Do you think I feel a little bit guilty for getting cancer at such a pivotal age in my child’s development?
For damn sure, but I’m doing the best I can to teach him to cope properly.
However, try to explain this to just about anyone that uses evidence based practice and you’ll get a blank, cross eyed stare.
You mean, you can predict and intervene BEFORE there is a problem?
Yes sir, thank you Freud, for creating psychoanalysis.
According to the combined thoughts of many great theorists, X is at a very impressionable age.
In our specific situation, his newly discovered and partially mature ideas of reversibility can possibly screw him in the future.
What’s reversibility? It’s the idea that if one thing works, another similar action could work.
So, take me and my constant medication taking Xander sees. Yes, it is for cancer and all the ailments that have accompanied my treatment, but all he is seeing is that if I have a problem, I take a pill to fix it.
I take a pill again, and if that doesn’t work, I take a different one, and if that doesn’t work, something else. I do this over and over and over again until the problem is solved.
So what’s the message that X is receiving?
Have a problem, drug it.
I fear that in high school he’ll turn into the “Charlie Bartlett” character from the movie of the same title, who manipulates his psychiatrists into prescribing him medications that he hands out to his high school friends as a glorified drug dealer.
At worst, he could take the current message he’s learning and apply it to himself when he becomes depressed and angry later.
But this won’t happen, because I see it, and I’m doing my best to intervene now even though it’s been difficult to find a provider on completely the same page.
If dealt with appropriately, future MDD, PTSD, anger issues, drug use, and so on could be prevented.
It’s a theory similar to Gleevac, America’s miracle cancer drug, that boosts the presence of cancer without disease.
I want the presence of trauma without PTSD and long term repercussions.
This will be difficult to accomplish, because prevention has not yet been included in evidence based practice.
It’s time to expand the evidence to include clear patterns leading up to diagnosis.
That probably won’t work either, since prevention is unaffordable and good care is also unaffordable.
Here is something to think about.
I worked as a registered nurse in a hospital I can’t afford to get sick in anymore.
That’s just not right.
Here’s another one. Not being able to intervene now and protect my son from a lifetime of repercussions due to his mother’s disease that is completely uncontrollable because I can’t afford it.
That’s just not right.
Imagine the costs he could incur in the future in treatment that may be caused by our current situation.
Now put a price tag on it.
That tag is probably more than what it would take to protect him now, but we can’t afford it.
Imagine the costs the system will incur if he decides to go delinquent and deal drugs, crash cars, etc.
Yeah, those costs, your money not mine, could be saved.
But nobody is seeing the current circumstances that predict future behavior.

3 comments:

Heather said...

ugh. i'm sorry. i know that you are doing the best you can for xander. but of course as mom's we will always worry about our children and the effect that our drama's will have on them.

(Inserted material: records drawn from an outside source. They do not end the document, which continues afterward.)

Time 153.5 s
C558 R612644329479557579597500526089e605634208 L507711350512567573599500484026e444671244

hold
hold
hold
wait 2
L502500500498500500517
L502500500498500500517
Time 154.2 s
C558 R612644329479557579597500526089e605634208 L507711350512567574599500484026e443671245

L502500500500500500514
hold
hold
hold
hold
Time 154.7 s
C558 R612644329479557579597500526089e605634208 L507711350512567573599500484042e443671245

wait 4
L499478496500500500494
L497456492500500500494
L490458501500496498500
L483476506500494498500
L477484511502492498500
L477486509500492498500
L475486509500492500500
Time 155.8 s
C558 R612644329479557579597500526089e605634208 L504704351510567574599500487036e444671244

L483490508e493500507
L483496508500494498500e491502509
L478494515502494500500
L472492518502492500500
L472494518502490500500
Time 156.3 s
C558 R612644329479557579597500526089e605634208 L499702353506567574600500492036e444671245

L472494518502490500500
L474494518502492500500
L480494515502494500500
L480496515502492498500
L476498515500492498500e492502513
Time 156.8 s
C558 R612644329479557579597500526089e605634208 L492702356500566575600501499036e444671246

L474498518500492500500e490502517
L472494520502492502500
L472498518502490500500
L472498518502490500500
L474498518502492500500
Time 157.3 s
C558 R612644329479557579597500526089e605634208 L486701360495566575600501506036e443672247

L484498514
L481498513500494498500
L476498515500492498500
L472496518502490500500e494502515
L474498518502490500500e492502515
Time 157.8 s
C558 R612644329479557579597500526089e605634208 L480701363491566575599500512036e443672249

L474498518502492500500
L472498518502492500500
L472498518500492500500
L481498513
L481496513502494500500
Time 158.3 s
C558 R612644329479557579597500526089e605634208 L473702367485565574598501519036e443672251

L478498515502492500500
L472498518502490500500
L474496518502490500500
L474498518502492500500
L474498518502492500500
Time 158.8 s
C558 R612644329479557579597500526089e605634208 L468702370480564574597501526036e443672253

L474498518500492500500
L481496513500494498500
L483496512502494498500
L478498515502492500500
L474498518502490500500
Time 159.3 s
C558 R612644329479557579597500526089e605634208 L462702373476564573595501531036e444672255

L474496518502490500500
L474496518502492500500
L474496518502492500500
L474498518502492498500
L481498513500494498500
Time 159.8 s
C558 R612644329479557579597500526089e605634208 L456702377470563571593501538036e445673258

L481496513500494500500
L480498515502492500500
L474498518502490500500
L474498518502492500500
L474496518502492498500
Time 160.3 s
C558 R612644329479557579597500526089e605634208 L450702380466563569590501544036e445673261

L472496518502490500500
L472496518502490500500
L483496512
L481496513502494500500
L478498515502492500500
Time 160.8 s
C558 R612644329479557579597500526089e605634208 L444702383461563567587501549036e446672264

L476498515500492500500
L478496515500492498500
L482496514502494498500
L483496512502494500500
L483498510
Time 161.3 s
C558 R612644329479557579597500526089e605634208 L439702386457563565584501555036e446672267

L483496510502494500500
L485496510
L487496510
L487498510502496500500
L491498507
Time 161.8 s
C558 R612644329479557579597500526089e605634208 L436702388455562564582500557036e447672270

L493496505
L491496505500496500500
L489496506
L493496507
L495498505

and i can relate so much to what you have said about being a nurse at a hospital and now how it is... and how the "free" programs are not available to us because well, our families are trying to do the right thing.

it really stinks.

Dani said...

I so hear you, that is the only reason we have not been able to bring E back to therapy we have such a huge bill right now still we can't catch up it just too much....

andyson said...

You think medical care is a problem, we're trying to sell a condo and get back what's owed on it in this economy - no profit, just what we owe. If neither of us worked, we could declare bankruptcy and not have that debt, but because we're normal, hard-working, upright citizens, we get screwed.

Can't you use your new-found international fame and make some drastic changes in how this country works? Or have I taken too much pain meds tonight?

As always, good, thoughtful and insightful post to how things are broken here in America.